New Hampshire House of Representatives Overwhelmingly Approves Bill to Decriminalize Marijuana Possession
The House voted 318-36 to reduce the penalty for possession of one ounce or less of marijuana from a criminal misdemeanor to a civil violation
CONCORD, N.H. — The state House of Representatives overwhelmingly approved HB 640 on Wednesday (318-36), bringing New Hampshire one step closer to becoming the final state in New England to decriminalize marijuana possession. The bill will now be considered by the Senate.
HB 640, sponsored by Rep.
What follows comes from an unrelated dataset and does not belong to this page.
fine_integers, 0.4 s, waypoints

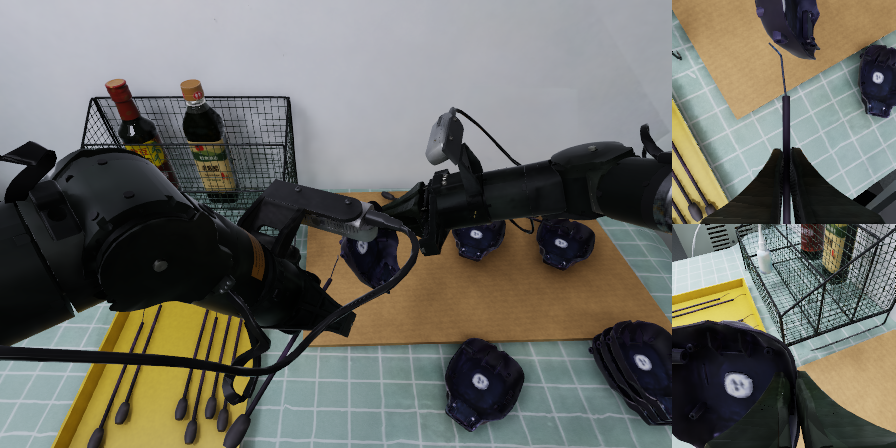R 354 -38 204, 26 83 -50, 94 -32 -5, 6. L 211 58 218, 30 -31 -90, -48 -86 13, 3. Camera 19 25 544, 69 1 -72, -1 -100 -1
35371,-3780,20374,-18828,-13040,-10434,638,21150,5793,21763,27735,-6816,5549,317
Renny Cushing (D-Hampton) and a bipartisan group of 10 co-sponsors, would reduce the penalty for possession of one ounce or less of marijuana from a criminal misdemeanor, which is currently punishable by up to one year in prison and a fine of up to $2,000, to a civil violation punishable by a fine of $100 for a first offense, $200 for a second offensewithin three years, and $350 for a third or subsequent offensewithin three years of two previous offenses.
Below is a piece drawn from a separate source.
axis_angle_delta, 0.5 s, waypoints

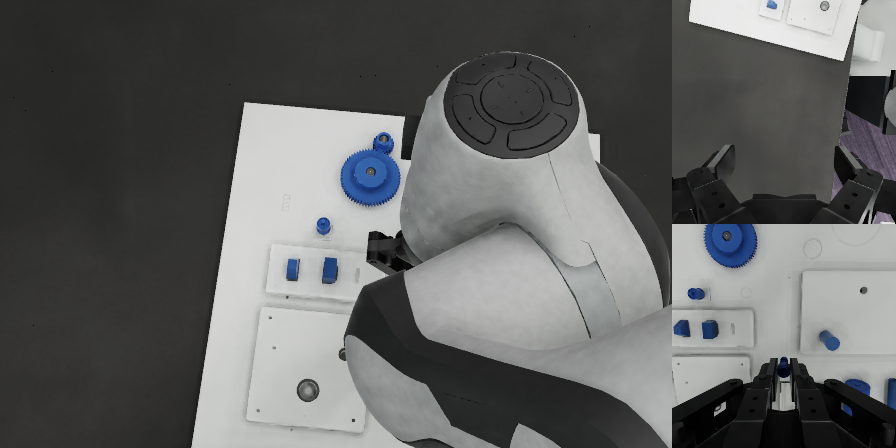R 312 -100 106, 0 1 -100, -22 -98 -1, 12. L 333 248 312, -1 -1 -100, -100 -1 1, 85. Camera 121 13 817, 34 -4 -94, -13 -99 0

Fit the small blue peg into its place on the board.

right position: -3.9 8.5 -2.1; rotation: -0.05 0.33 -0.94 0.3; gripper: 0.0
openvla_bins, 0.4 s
“Most representatives agree it is time to stop wasting limited public resources on arrests for simple marijuana possession,” said Matt Simon, the Manchester-based New England political director for the Marijuana Policy Project. “We hope their colleagues in the Senate will agree that our tax dollars and law enforcement officials’ time would be better spent addressing serious crimes.”
HB 640 has faced much less opposition than similar bills that failed in recent years. Only one person testified against it at a public hearing on February 1, and the House Criminal Justice and Public Safety Committee, which voted 7-6 last year to kill a similar measure (HB 1631), approved HB 640 14-2. Additionally, Gov. Chris Sununu has consistently said he supports decriminalizing possession of small amounts of marijuana, whereas previous governors have been opposed.
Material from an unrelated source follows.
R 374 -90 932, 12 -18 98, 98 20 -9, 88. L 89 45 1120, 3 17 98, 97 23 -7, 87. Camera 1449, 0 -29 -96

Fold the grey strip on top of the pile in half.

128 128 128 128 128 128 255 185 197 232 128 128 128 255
“There is very little public support for continuing to criminalize marijuana consumers,” Simon said. “Marijuana is objectively less harmful than alcohol, and a strong majority of Granite Staters want the Legislature to start treating it that way.”
More than seven out of 10 Granite Staters (72%) would like to see the Legislature decriminalize or legalize marijuana, according to a WMUR Granite State Poll conducted by the University of New Hampshire Survey Center in July 2016.